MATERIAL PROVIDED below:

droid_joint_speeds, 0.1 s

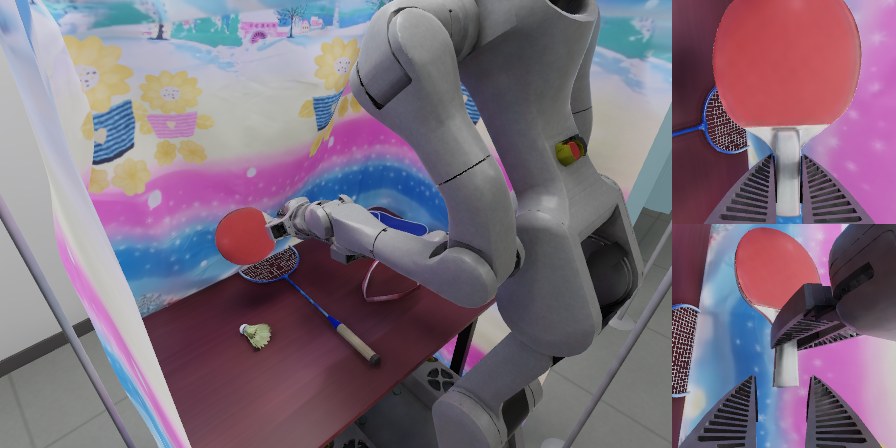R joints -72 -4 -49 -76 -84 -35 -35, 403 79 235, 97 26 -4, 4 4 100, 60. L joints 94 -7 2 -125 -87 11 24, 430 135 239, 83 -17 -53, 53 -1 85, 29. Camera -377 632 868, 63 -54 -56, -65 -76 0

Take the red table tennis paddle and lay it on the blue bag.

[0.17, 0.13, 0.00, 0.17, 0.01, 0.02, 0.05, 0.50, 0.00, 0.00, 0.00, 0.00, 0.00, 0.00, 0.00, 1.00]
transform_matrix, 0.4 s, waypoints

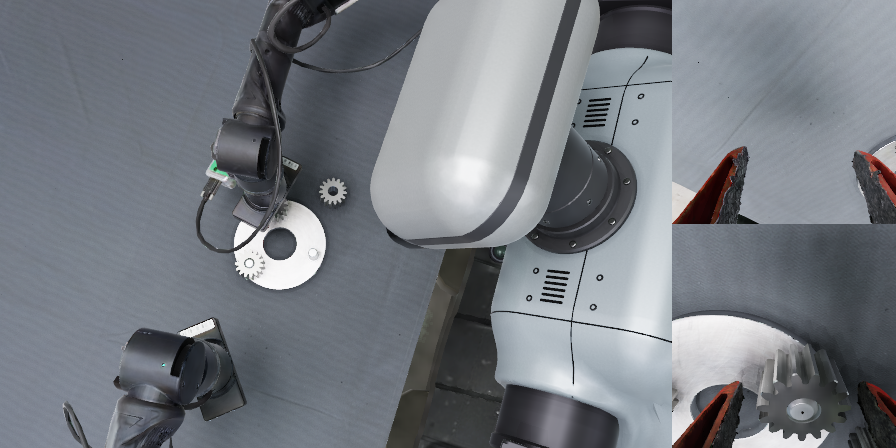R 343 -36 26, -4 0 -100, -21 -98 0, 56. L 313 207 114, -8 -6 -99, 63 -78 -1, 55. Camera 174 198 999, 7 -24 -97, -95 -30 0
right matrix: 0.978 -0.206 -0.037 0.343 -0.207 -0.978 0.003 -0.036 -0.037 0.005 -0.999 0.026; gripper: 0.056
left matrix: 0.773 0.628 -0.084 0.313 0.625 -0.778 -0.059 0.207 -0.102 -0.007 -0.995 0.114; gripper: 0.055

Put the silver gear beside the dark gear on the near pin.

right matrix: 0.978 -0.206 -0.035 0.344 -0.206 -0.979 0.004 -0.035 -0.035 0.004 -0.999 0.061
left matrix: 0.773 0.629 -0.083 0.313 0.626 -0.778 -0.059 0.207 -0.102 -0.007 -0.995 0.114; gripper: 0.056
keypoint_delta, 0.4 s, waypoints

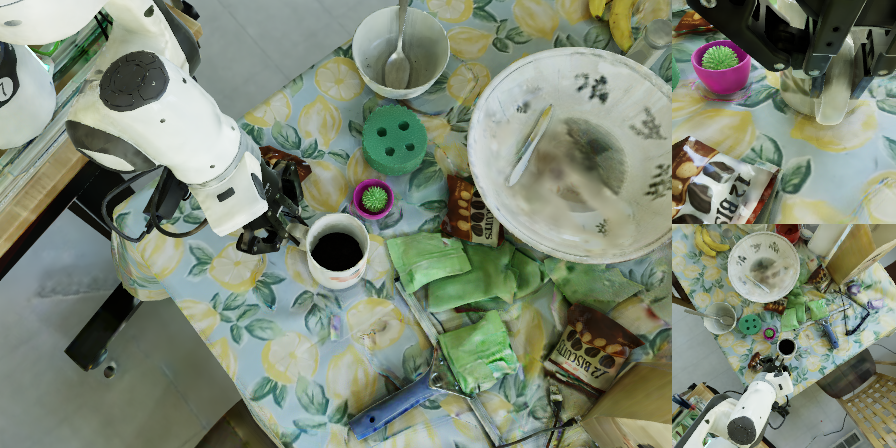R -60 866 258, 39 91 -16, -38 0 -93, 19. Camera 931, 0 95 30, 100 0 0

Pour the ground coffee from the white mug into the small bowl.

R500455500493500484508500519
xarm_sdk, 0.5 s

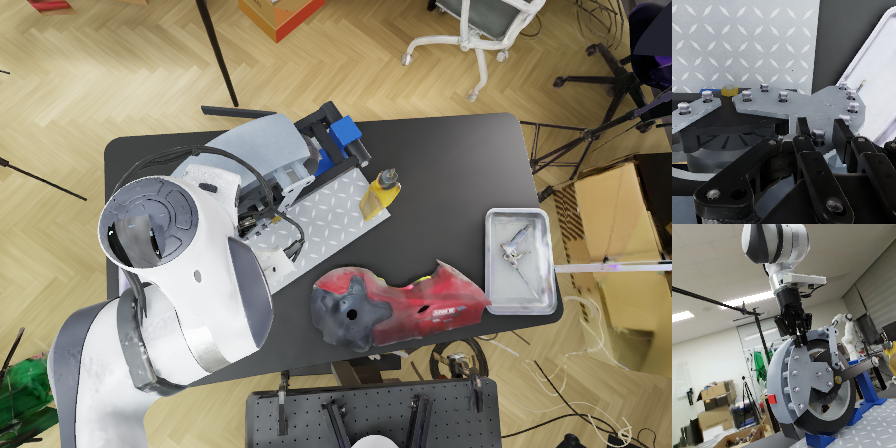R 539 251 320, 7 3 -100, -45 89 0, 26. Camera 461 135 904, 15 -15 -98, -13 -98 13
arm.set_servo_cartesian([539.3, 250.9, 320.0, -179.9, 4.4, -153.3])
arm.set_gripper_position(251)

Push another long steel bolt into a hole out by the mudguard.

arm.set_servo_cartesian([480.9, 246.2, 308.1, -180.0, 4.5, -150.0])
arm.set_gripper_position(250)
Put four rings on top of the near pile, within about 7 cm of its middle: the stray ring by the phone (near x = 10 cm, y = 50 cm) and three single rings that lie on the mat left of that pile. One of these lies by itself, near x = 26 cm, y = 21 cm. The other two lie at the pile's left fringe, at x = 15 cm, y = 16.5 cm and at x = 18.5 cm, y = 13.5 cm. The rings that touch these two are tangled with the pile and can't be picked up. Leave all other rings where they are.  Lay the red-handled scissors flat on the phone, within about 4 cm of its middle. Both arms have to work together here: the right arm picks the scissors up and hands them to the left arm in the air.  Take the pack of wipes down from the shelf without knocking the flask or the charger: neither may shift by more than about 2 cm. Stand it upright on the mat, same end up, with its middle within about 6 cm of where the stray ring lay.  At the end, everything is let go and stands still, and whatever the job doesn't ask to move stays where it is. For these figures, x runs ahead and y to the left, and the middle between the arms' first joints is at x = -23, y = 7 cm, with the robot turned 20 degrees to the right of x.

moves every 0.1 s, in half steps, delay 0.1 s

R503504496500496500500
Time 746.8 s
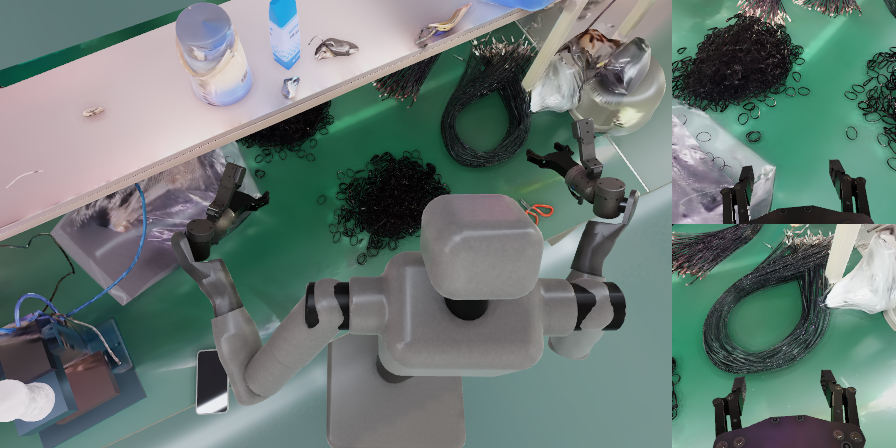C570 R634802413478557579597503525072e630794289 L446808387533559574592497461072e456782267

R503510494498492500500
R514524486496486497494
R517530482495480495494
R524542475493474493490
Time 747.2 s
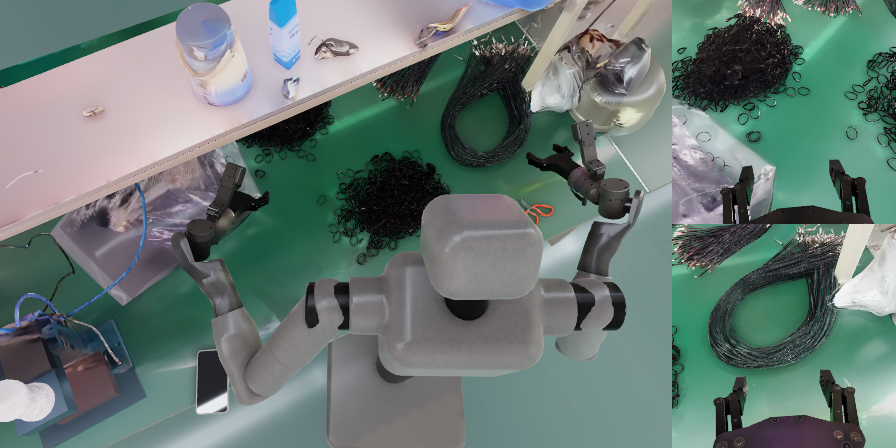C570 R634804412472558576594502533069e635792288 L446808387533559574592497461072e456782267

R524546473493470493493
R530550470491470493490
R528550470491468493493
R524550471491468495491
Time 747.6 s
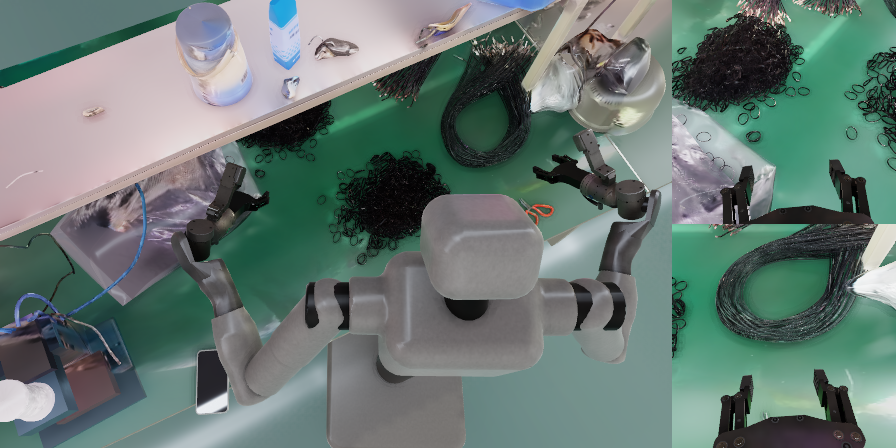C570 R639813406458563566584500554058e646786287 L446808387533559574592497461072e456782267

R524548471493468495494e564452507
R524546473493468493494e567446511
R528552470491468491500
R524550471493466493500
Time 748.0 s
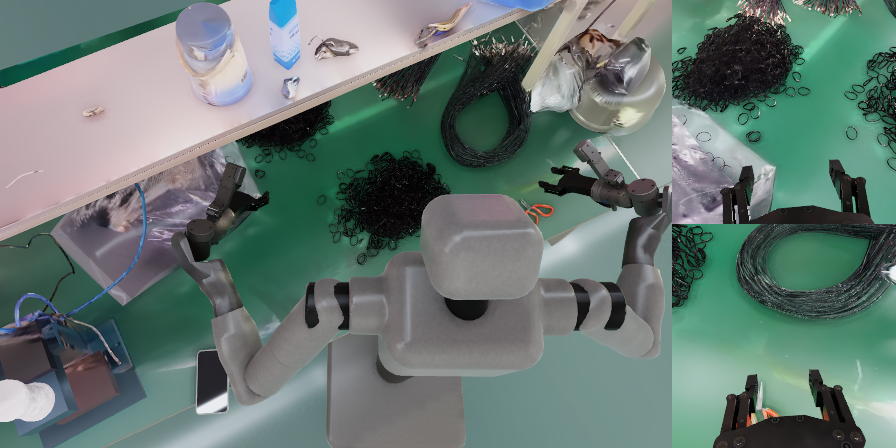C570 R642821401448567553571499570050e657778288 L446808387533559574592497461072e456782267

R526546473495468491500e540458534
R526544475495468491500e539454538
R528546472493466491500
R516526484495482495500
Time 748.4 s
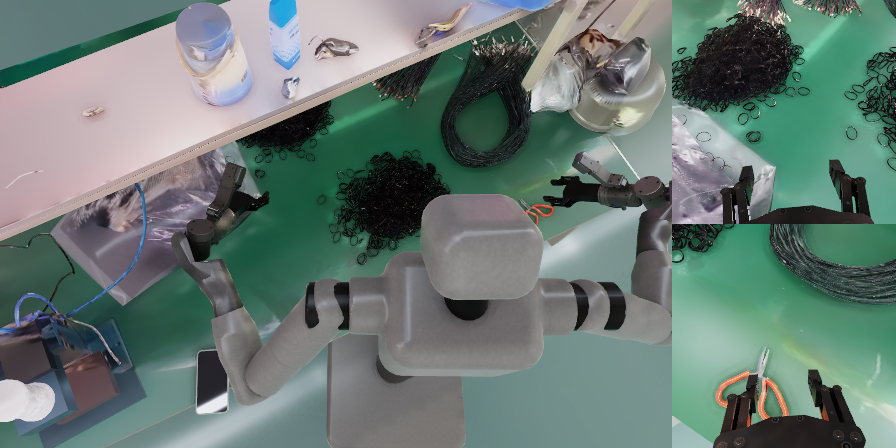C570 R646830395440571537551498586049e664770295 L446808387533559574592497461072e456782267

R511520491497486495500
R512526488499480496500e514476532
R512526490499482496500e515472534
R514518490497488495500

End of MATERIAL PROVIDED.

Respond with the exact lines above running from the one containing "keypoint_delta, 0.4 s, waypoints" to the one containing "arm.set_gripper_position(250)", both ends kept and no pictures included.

keypoint_delta, 0.4 s, waypoints

R -60 866 258, 39 91 -16, -38 0 -93, 19. Camera 931, 0 95 30, 100 0 0

Pour the ground coffee from the white mug into the small bowl.

R500455500493500484508500519
xarm_sdk, 0.5 s

R 539 251 320, 7 3 -100, -45 89 0, 26. Camera 461 135 904, 15 -15 -98, -13 -98 13
arm.set_servo_cartesian([539.3, 250.9, 320.0, -179.9, 4.4, -153.3])
arm.set_gripper_position(251)

Push another long steel bolt into a hole out by the mudguard.

arm.set_servo_cartesian([480.9, 246.2, 308.1, -180.0, 4.5, -150.0])
arm.set_gripper_position(250)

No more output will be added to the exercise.